Installation of the gimbal was pretty straight forward. The instruction manual gives detailed instructions on how to attach the gimbal to the original NAZA M, the NAZA M V2, and the Wookong M. The dampening cross brace mount fits perfectly against the lower front portion of the Flamewheel 450, with the holes lining up exactly with the slots on the bottom of the airframe (by design, I'm sure). Four nuts and bolts hold one half of the mount to the airframe, the other half of the mount gets the gimbal attached to it via two screws.
The two halves of the mount are held together by four rubber dampers. These dampers absorb vibration from the airframe, keeping your video wobble free. There are three different sets of dampers, of varying stiffness, so that you can experiment and find the one's that suit your application best. I used the dampers that came installed already, and these have worked out good for me.
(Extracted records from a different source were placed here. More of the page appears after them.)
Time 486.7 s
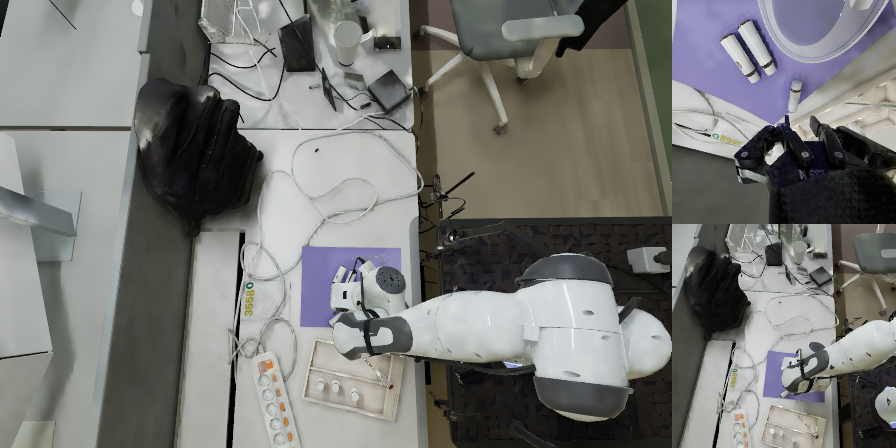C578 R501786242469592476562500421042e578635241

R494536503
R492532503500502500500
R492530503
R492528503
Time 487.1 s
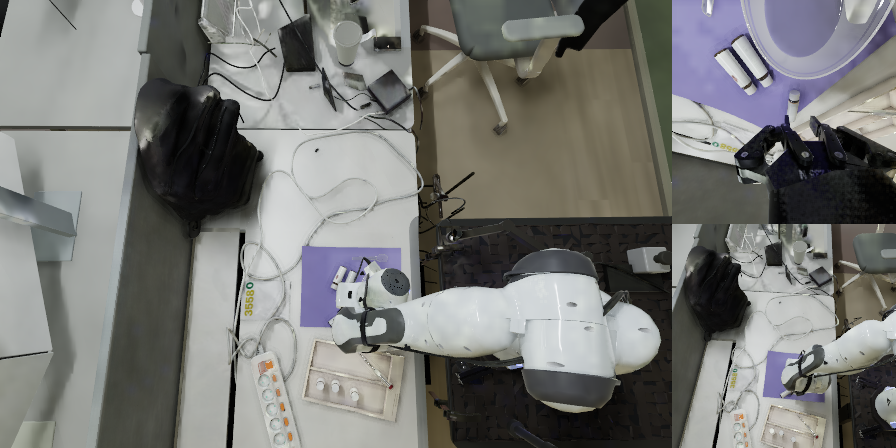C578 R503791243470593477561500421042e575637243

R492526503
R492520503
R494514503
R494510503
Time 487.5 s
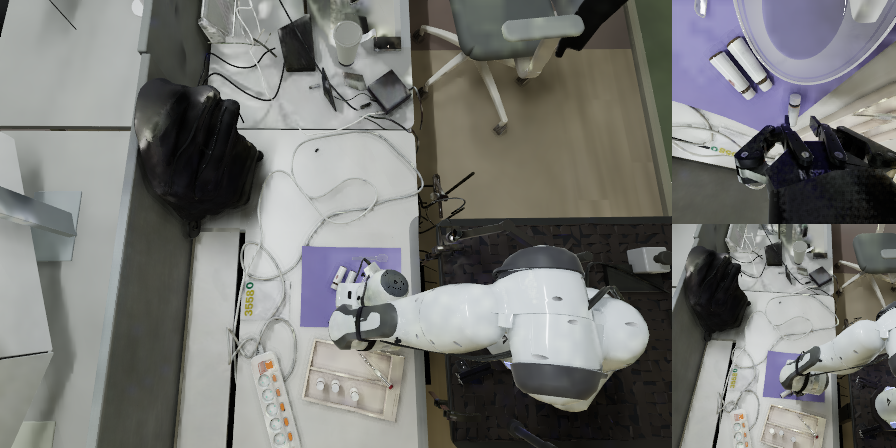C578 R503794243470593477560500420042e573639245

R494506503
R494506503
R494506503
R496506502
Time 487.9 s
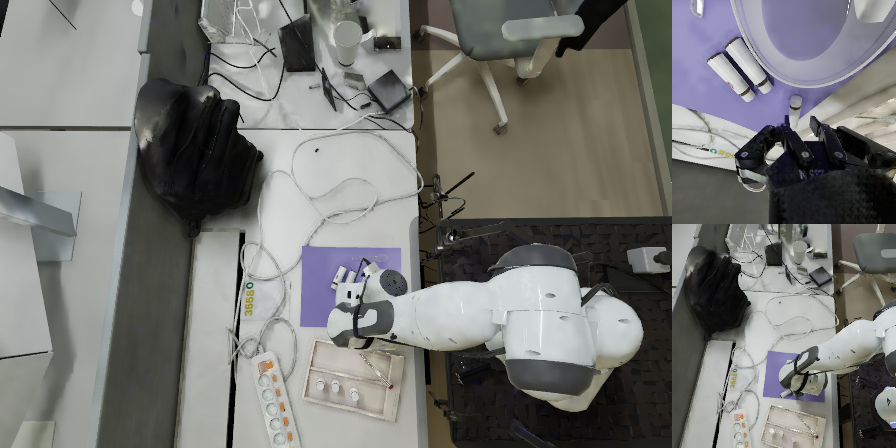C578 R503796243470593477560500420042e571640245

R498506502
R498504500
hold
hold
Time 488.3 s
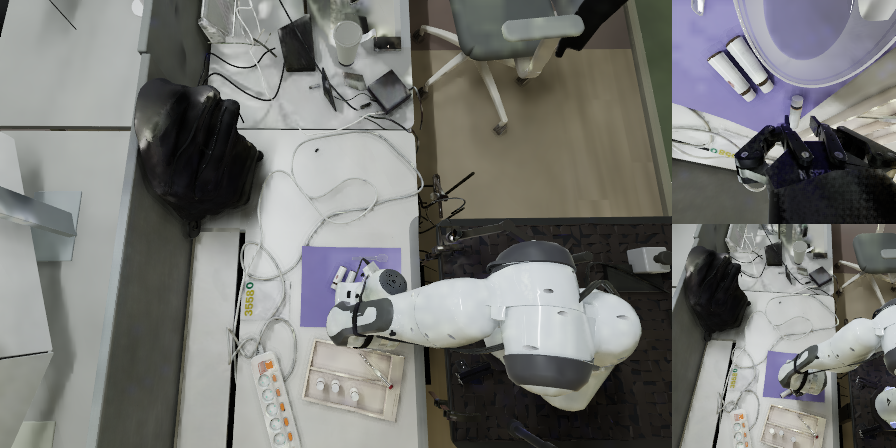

I attached the GCU to the bottom of the airframe. The GCU is the brains of the gimbal. This is the unit that does all the processing and figures out the corrections to make to the gimbal when the aircraft is moving. The ribbon data cable attaches to the gimbal and the GCU, and this cable is used by the GCU to tell the gimbal how to move.
The GCU was then connected to the NAZA M V2's spare can bus port using the included cable. With this last cable in place, the physical installation was complete. I took care to make sure that all cables were secured, and that there was no chance of any cable chafing against the plastic of the airframe. The GCU must be powered, and has a positive and negative wire coming off of the unit. The power input for the GCU accepts 3S to 6S lipos. I made a small harness that would allow me to plug my aircraft battery cable into the harness, and then the flight battery into the other end of the harness. This way I could either power just the aircraft, or both the aircraft and gimbal from the same battery.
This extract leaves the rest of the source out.